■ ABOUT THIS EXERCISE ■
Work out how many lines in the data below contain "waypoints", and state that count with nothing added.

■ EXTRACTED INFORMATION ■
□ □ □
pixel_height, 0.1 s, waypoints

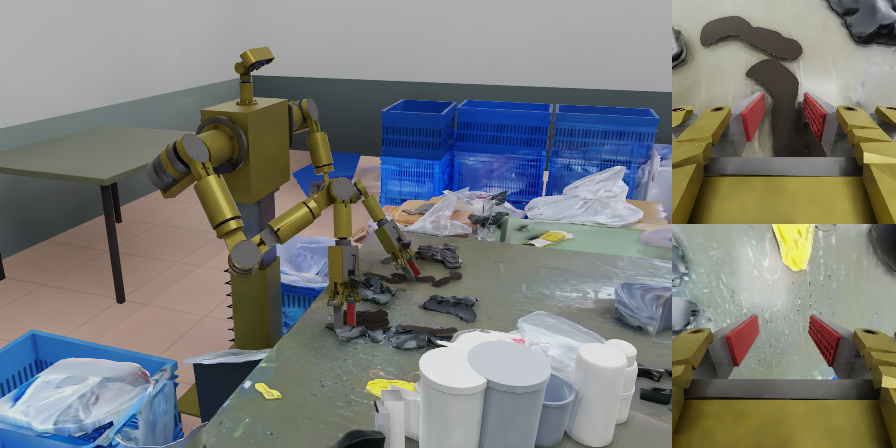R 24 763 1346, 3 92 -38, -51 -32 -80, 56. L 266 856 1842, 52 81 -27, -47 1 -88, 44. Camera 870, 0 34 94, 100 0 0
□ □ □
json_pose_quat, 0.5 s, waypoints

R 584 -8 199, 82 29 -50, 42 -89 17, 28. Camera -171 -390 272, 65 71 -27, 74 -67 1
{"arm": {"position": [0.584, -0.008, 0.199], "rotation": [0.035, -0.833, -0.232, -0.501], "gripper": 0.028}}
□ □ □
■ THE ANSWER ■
2